How do I know that’s the case? From running user tests. The tests compared the speed and accuracy of site evaluations done via this rough estimate approach against those made by a version of the map where users needed to draw highly detailed outlines of every structure by hand. This second approach was similar to a lightweight version of the CAD process described earlier, with the key difference that because it was implemented in custom code it was easy to detect and measure every user interaction within the map. That data made it easy to see exactly what the difference between the two approaches was in terms of time and accuracy.

Unsurprisingly the manual draw-by-hand process was much slower (imagine a multi-family housing complex with dozens of buildings), but unexpectedly it was also not appreciably more accurate. This made it clear that having users simply enter rough estimates of the usable percentage of the roof would provide the desired balance of speed and accuracy.

Apart from speed, another major advantage of this approach over third party modeling tools like Helioscope was its ability to surface data about the site evaluation process.

All of the user-driven edits to the map are persisted in a database: the position of the marker, any building outline adjustments, the roof usability estimates, etc. This makes reviewing and sharing the results of the site evaluation easy, either manually or programmatically.

As a result a manager can directly see how the user was thinking about the site, which structures they thought were relevant, and how usable they thought the roof was.

Similarly, a data analyst or product manager can easily run queries against these results. Want to see how often the auto-drawn polygons are adjusted versus kept as-is? No problem. Curious about the average estimated usable roof percentage? Easy enough.

Less is more

The solution arrived at for this problem, at least to me, was not obvious at first. Often our instincts in software are that more automation is better. But automation is only as useful as the quality of its results.

The user tests made clear that, at least in this particular case, less automation was better. The real value add was supporting people in making nuanced judgement calls. This was done by providing convenient access to contextual data, automating data entry and creating a persisted record of the analysis that could easily be reviewed or shared.

You’ll notice I’m not saying much here about the technical side of things.

How was the code structured? How did the API integrations work? What about the data model?¹

Certainly those details are important, but as with any software the key thing to focus on is the problem facing the business and the ways in which the software address that problem.

Radiant Software’s primary concern is always pragmatic problem solving, and in keeping with that I’ve focused this post on just that, rather than the technical implementation.


Could your business benefit from expert software engineering, product development or team building? Get in touch at hello@rdnt.software or visit https://rdnt.software/ to get started.

Radiant Software builds exceptional digital products using Ruby on Rails, React, Node.js, Python or your technology of choice.
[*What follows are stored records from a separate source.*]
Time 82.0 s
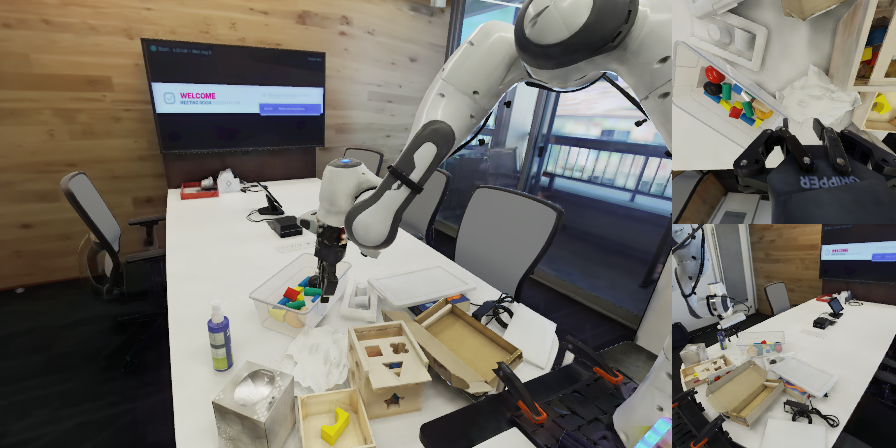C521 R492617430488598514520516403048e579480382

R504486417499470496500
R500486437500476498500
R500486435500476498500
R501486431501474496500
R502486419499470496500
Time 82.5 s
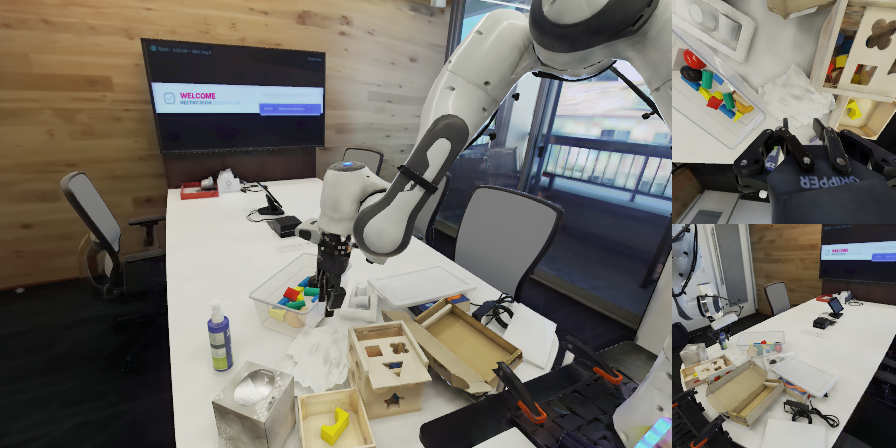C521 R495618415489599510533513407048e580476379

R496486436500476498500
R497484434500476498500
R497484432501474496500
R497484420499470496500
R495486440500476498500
We can accelerate your product development process with rapid prototypes, A/B testing, and analysis of technical feasibility. Or leverage our experience to level up your engineering team with technical interviewing, mentorship, and training in modern software development practices.

Footnotes

  1. Briefly: the code is a combination of TypeScript and server-rendered data powered by Hotwire. I leveraged the Google Maps SDK’s event driven architecture to fire the appropriate API calls as the user interacted with the map. Building boundaries are stored as JSON arrays of latitude, longitude coordinates. Such coordinates are easy to render on screen via the Google Maps SDK. While Wunder was using a database (Postgres) that can support geometric types such as Points and Polygons, it was easiest to use JSON because that was a format that the Maps SDK and our third party data providers already understood (AKA no translation from Postgres data structures was required to interact with those tools).